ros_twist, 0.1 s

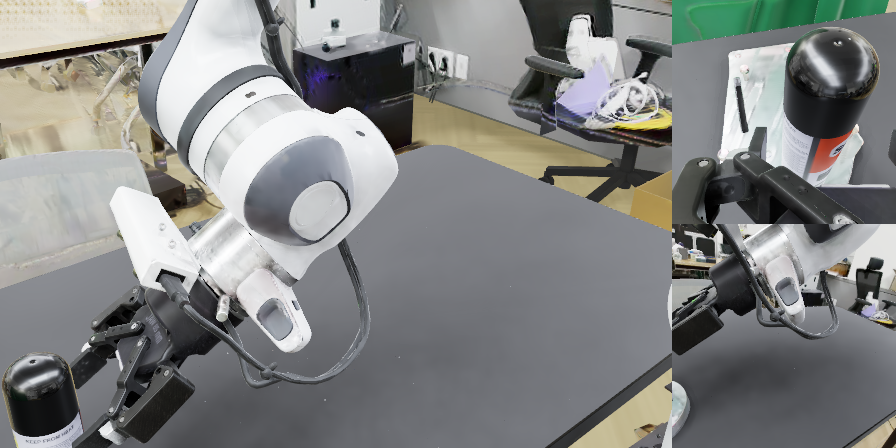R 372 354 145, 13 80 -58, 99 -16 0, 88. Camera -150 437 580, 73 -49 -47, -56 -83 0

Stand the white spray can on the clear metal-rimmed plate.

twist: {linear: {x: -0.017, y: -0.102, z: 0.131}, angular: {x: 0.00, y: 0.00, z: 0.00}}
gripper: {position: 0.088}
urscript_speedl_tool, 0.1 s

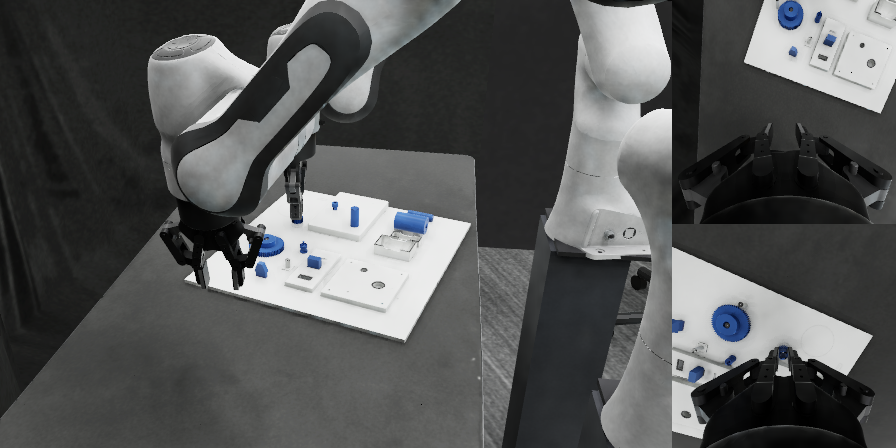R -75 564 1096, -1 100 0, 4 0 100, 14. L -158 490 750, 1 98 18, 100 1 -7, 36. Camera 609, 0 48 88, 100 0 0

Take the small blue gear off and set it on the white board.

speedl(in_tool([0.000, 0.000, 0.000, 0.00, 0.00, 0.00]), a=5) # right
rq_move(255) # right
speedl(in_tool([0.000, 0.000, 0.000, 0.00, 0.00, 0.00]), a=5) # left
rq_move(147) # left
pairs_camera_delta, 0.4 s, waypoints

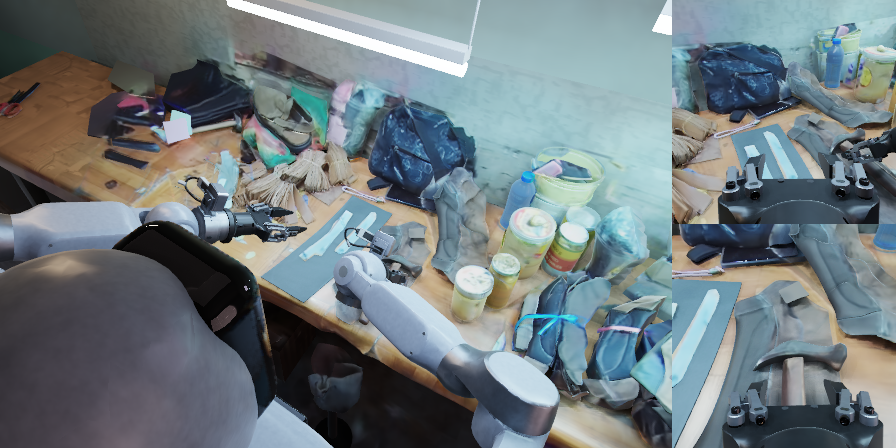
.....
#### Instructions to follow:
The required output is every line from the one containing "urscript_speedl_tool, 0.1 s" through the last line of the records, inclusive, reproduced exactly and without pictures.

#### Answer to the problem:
urscript_speedl_tool, 0.1 s

R -75 564 1096, -1 100 0, 4 0 100, 14. L -158 490 750, 1 98 18, 100 1 -7, 36. Camera 609, 0 48 88, 100 0 0

Take the small blue gear off and set it on the white board.

speedl(in_tool([0.000, 0.000, 0.000, 0.00, 0.00, 0.00]), a=5) # right
rq_move(255) # right
speedl(in_tool([0.000, 0.000, 0.000, 0.00, 0.00, 0.00]), a=5) # left
rq_move(147) # left
pairs_camera_delta, 0.4 s, waypoints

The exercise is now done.